Marriage is a school and exercise of virtue; and though marriage hath cares, yet the single life hath desires which are more troublesome and more dangerous, and often end in sin…Here is the proper scene of piety and patience, of the duty of parents and the charity of relatives; here kindness is spread abroad, and love is united and made firm as a centre: marriage is the nursery of heaven.

“Marriage is the nursery of heaven”: what a lovely phrase. Taylor focuses not just on the commitment that two people make to one another, but also on what such an enduring and loving commitment leads to in our relationships with others—our relationships with children, with parents, with friends, and with neighbors. “Here kindness is spread abroad.”

In this view, marriage tames our sometimes troublesome sexual desires and points us to faithful, lifelong caring for the well-being of another, loving that person as much as oneself. Sexual activity has a place in such a relationship, binding us closer to a chosen partner.

This understanding of relationships of intimacy—that they teach us lessons of love—fits well between Jesus’s two great commandments (Matt. 22:36-40): to “love the Lord your God with all your heart and with all your soul and with all your mind” and to “love your neighbor as yourself.” Relationships of intimacy help teach us both to love our neighbors better and to love God better.

No doubt Taylor and Trueblood understood marriage as solely a relationship between one man and one woman, but the understanding of intimacy they articulate provides no basis for privileging heterosexual love over same-sex love. The key ingredients are love, caring, commitment, and fidelity, not a culture-bound conception of appropriate sexual identity.

“The nursery of heaven” is a far better basis for a testimony of intimacy than the long-standing pronatalist logic that has dominated Christian ethics around sex and marriage. I hope Friends will talk more about these matters in building a testimony of intimacy within their communities. Any such testimony should lead not toward fixed rules of conduct, but rather toward queries to deepen our understanding of what God asks of us.

Douglas C. Bennett

Douglas C. Bennett is President Emeritus of Earlham College and a member of First Friends in Richmond, Indiana, which is part of the newly-created Indiana Yearly Meeting Outcast. Living now in Maine, he worships with Brunswick Friends Meeting.
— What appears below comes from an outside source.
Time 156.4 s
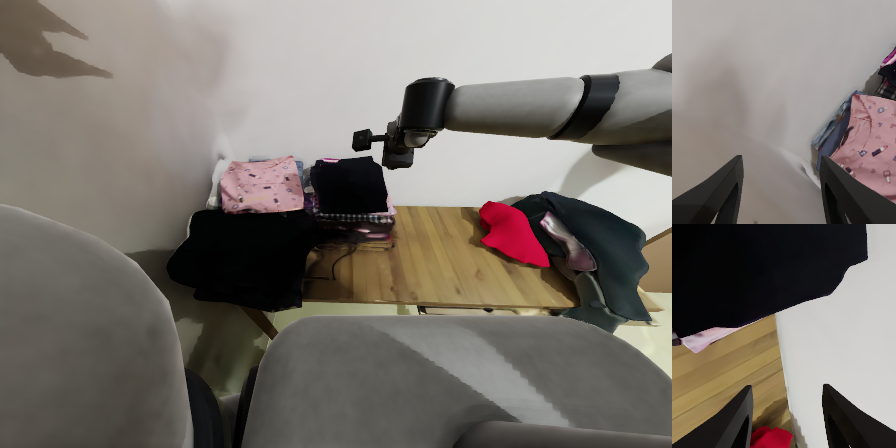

3 thoughts on “Toward a Testimony of Intimacy

  1. I like the idea of “the nursery of heaven” with the key ingredients being “love, caring, commitment and fidelity”. I would also add that the Testimony of Equality is pertinent to this discussion in that the homosexual relationship is of equal worth and value to that of the heterosexual relationship, and that the Testimony of Integrity is also pertinent because it implies an honesty and wholeness to one’s or to a couple’s life relationship. Finally, I would add that, at least for Liberal Friends, the concept or belief in continuing revelation of the discernment of God’s Will for us is an ongoing historical process that allows us to live out our life and express our lives in ways today that could not be envisioned in the past.

  2. I do see this as a very fine, well written article. While we move on with our Christian faith and journey, it will be necessary to explore a more modern conception of God, Spirit, and Jesus (who, by means of teaching and living, connects us (by the Spirit) to God. Although it is perfectly all right to ask what God “asks”. “intends”. or “wants”, and we have no choice but to use such anthropomorphic terms when trying to connect to God, it would take quite a sizable distribution formula to even identify what we mean. We must do so partly on faith, love, and good will. I for one, am glad Jesus testified about commandments as he did, because by keeping his answer universalistic and all-encompassing, he allows his words to project their meaning down through the ages, as change occurs and as we adapt to it. Consider how his choice of the word “neighbor” prevents people from interpreting his answer in especially particularist ways, chosen tribe, clan, family, nationality, party, political clout, etc. A neighbor could be anybody.